I thought there were policies that say you shouldn't, but haven't found them yet. I found myself in a sticky situation with the mother in law and swore then I would never take family again. But it has happened again because of circumstance I guess. I don't want to be a bad co worker and "refuse" to take a patient, but this is not right, I am thinking. The dr even questioned me as to why I was caring for my own relation. The other nurse had just done a new admission and already had one pediatric patient, so what would you have done in this situation? Thanks for the input.

I'd have called the house supe - immediately. It's not a matter of being a "bad" coworker. Why couldn't you have taken that other pediatric patient and had your coworker take your cousin's child? If there were ever grounds to "refuse" a patient, this would be the time.

Blee

This happens once in a while in the ER I work at as it is a small town. More often then seeing family is seeing friends and neighbors. Everyone I work with understands if we need to change assignments, swap pts, or maybe just have another nurse do a procedure when somehting like this comes up. I don't know of a specific policy on this, I see it as more situational. Taking care of a neighbor child with a cut finger was no problem, but a friend in with psych issues, I stay as far away as possible.

Would I hook up and administer an IV med to my MIL? I would probably be comfortable with that. Would I give my MIL an enema? NEVER!

Specializes in PCU - Stepdown.
Would I give my MIL an enema? NEVER!

:lol2: :lol2: :lol2:

I would have to agree with you on that one!

My hospital didn't have a policy against it, but I think it's a bad idea. I think they should even be placed on a separate unit if that's possible.
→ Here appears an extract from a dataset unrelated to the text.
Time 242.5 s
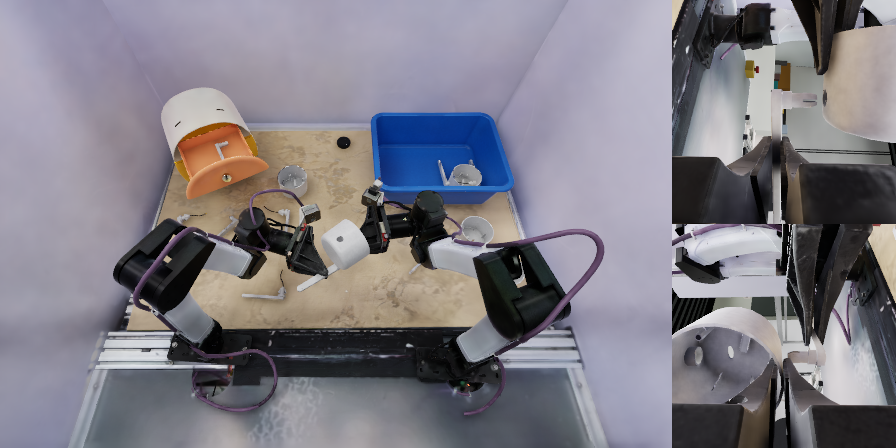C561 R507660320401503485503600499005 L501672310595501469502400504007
Something else to consider... given how frequently families and patients complain about being 'ignored' or not receiving 5-star treatment, you could find yourself being accused of giving extra attention to your family member to the detriment of other patients. Not that you would, but it would just be one more thorn in your side from management.

Would I give my MIL an enema? NEVER!
I don't know about that one... my ex-MIL was in dire need of an enema.
I don't know about that one... my ex-MIL was in dire need of an enema.

:lol2:

Specializes in Med-surg; OB/Well baby; pulmonology; RTS.
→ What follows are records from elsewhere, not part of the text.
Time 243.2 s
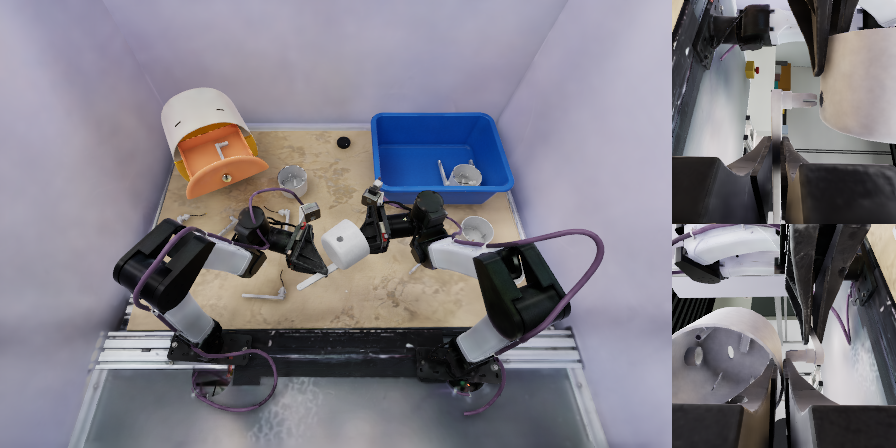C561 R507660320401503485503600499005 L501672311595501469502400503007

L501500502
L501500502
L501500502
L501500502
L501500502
I have taken care of my own husband before and while I didn't mind, I too thought there was a policy against it but was told there wasn't. He was being discharged anyway, but still.

Other coworkers have had family and we usually do switch with them and take their family members.

I don't think it's a good idea to care for close family members either. But on the other hand, one of the nurses I worked with was ALWAYS having to trade patients 'because she knew them in high school' 'their mother was a friend of her mother' and etc. That got to be a real pain sometimes because it seemed like she 'knew' everyone.